Эйн, цвей, драй,
Киндерлех, вос шлофт ир?
Сы шойн цайт "Мойди" довэнэн, эйн, цвэй, драй, фиер.
Ныт гедовэнт, нор гешлуфэн.
Вос жэ лейбт ир ойф дер велт?
Мит вос вэтер кумэн ойф енэр велт? -
Раз, два, три,
Все вы, детки, спите.
Час настал с утра молиться, -
Но лишь сном измяты лица.
С чем вы пришли на этот свет?
С чем вы придете на тот свет?
Но самой любимой песней малыша, как и всех брацлавских хасидов, была трогательная по мелодии, печали и какому-то удивительному свету "Песня трав" рабби Нахмана, от которой у Берга по сей день наворачиваются слезы на глаза. Этой песней хасиды Брацлава обычно завершали субботние и праздничные дни:
Знай,
Что у каждого пастуха,
Что у каждого пастыря
Среди пастбищ, лесов и нив
Свой особый мотив.
Знай,
Что у каждого стебелька травы
Своя особая песнь.
И песня пастушья в сени дубрав
Возникает из песни трав.
Как прекрасно,
Всю горечь поправ,
Слушать песню трав,
К небу душою взывать,
Имя Его воспевать.
И, полнясь мотивом прекрасным,
Изнывает сердце желанием страстным.
И когда переполнится сердце
Через край песнею той,
Оно тягой изноет к Земле Святой.
И вливается в сердце, мерцая вдали,
Божественный свет Святой земли.
И из песни трав – меж лесов и нив -
возникает в сердце мотив.
Первое воспоминание – он, малыш, сидит на книге, которая кажется огромной. Вокруг сплошной стеной бородатые приветливые лица, и рука отца водит его ручкой по буквам. После трех сестер он был долгожданным сыном. В четыре года Берг веселился, перепрыгивая предметы, как Бог перепрыгивал дома евреев в ночь перед Исходом, уничтожая египетских младенцев. Малыш кричал "Пасах", то есть "перепрыгнул" – в предвкушении праздника Пейсах. Весело и бойко задавал четыре "трудных" вопроса взрослым на вечернем пасхальном седере.

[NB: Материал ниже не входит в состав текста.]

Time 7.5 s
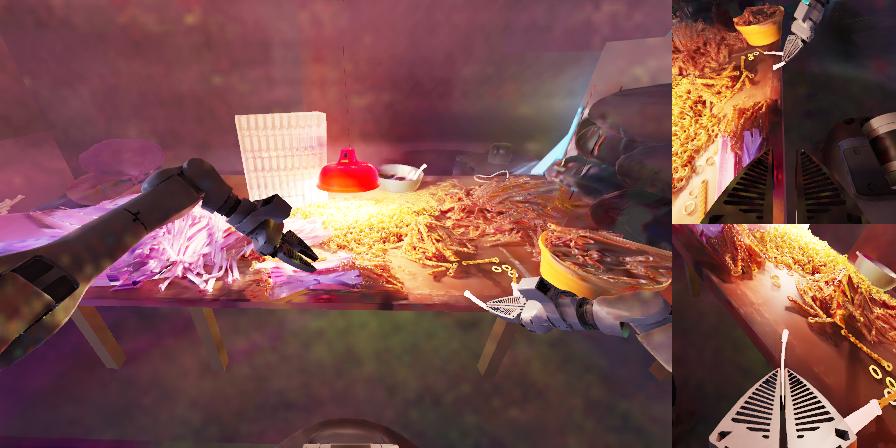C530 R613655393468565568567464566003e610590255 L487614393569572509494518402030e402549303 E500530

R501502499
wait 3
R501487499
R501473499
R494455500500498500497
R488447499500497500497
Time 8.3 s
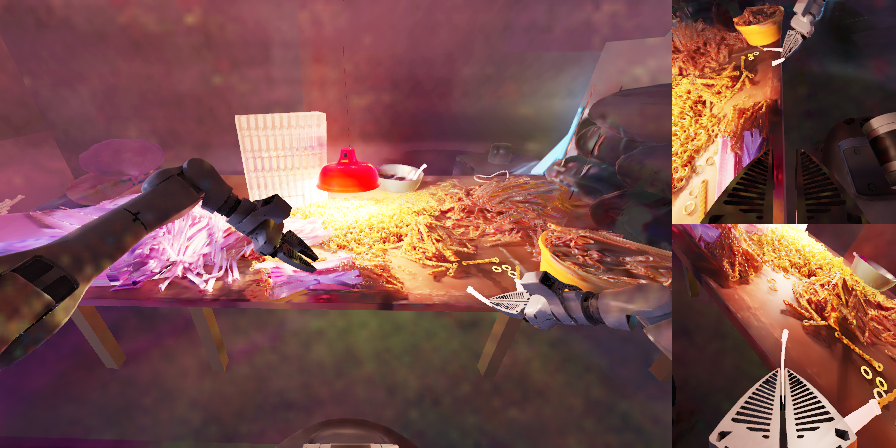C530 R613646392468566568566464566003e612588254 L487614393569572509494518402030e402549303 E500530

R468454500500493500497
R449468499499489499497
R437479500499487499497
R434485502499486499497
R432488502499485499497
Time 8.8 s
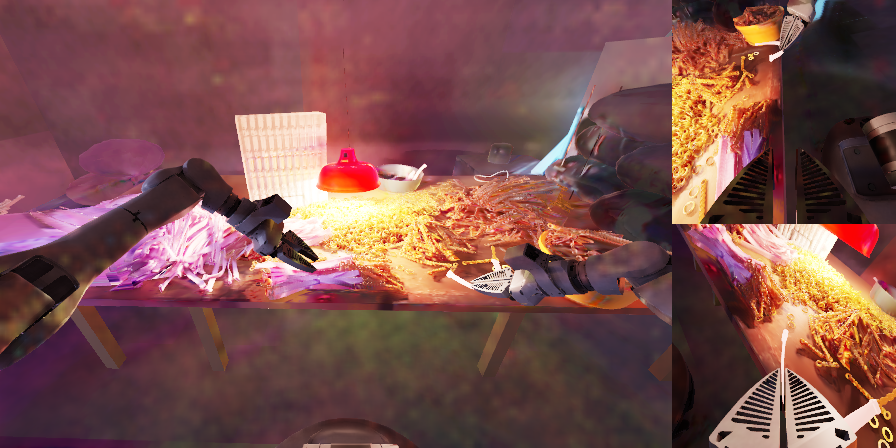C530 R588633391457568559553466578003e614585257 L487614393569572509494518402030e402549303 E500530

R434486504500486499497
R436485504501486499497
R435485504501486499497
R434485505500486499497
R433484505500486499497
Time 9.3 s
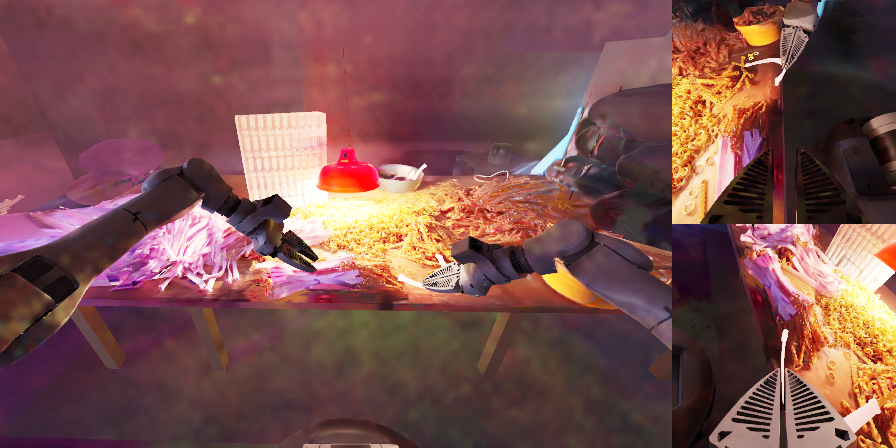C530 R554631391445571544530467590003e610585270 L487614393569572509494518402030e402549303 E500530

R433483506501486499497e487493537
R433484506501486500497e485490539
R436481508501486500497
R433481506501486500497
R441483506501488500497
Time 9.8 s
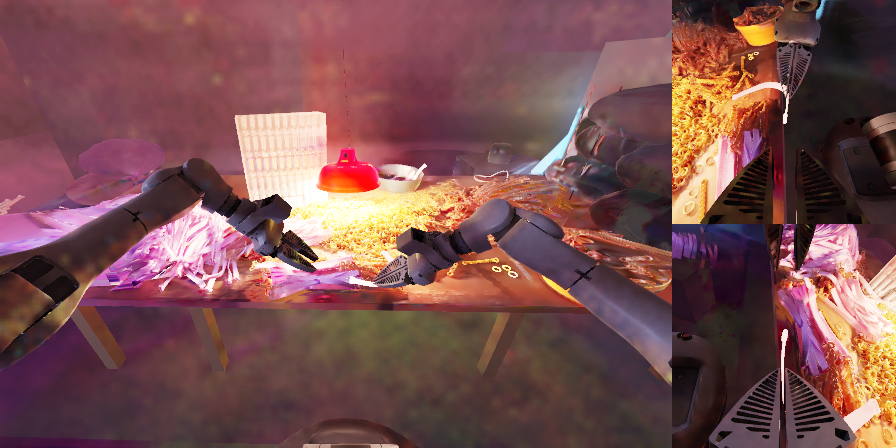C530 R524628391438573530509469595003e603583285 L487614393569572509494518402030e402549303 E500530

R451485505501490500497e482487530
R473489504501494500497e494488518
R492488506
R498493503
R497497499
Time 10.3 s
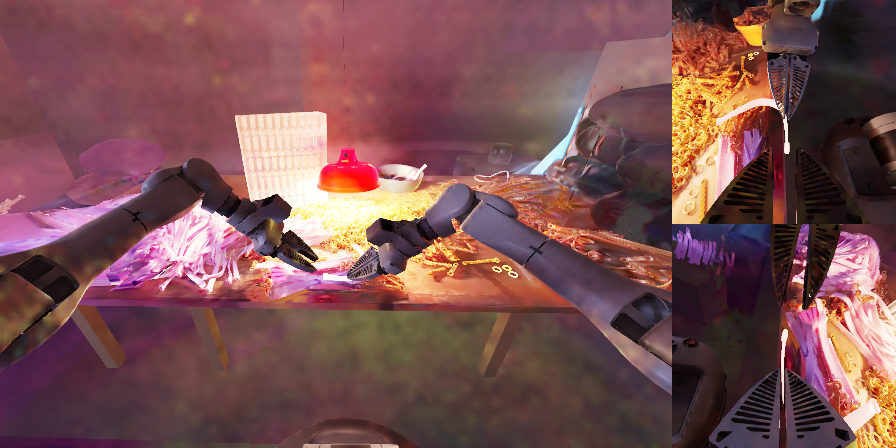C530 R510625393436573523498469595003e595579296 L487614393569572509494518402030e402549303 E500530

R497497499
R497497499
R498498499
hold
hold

В тот же год он уже свободно читал и потрясал памятью, запоминая целые фрагменты молитв, псалмы Давида, оперируя цифрами и буквами. Его уже тогда прозвали – "илуй" – обладатель незаурядных способностей.
Когда ему исполнилось тринадцать, и он стал совершеннолетним, в день бар-мицва он читал по памяти фрагменты недельного комментария к Торе. Отныне мальчик участвовал в молитвах наравне со взрослыми.
Единственным из великих учителей, кто сам составлял молитвы, был рабби Нахман. Отец рассказывал о жизни рабби Нахмана каждый раз словно бы по-новому. Слушатели выглядели как благодарные дети, среди которых, судя по вопросам, самым взрослым казался ребенок Берг.
Где-то там, за пределами кварталов Бней-Брака, и, тем не менее, совсем рядом, был другой мир со своими событиями и не похожими на окружающих его хасидов людьми. Лишь изредка пугающим грохотом долетали до него звуки того мира. По озабоченным лицам отца, матери и старших сестер, он понимал, что происходило нечто тревожное.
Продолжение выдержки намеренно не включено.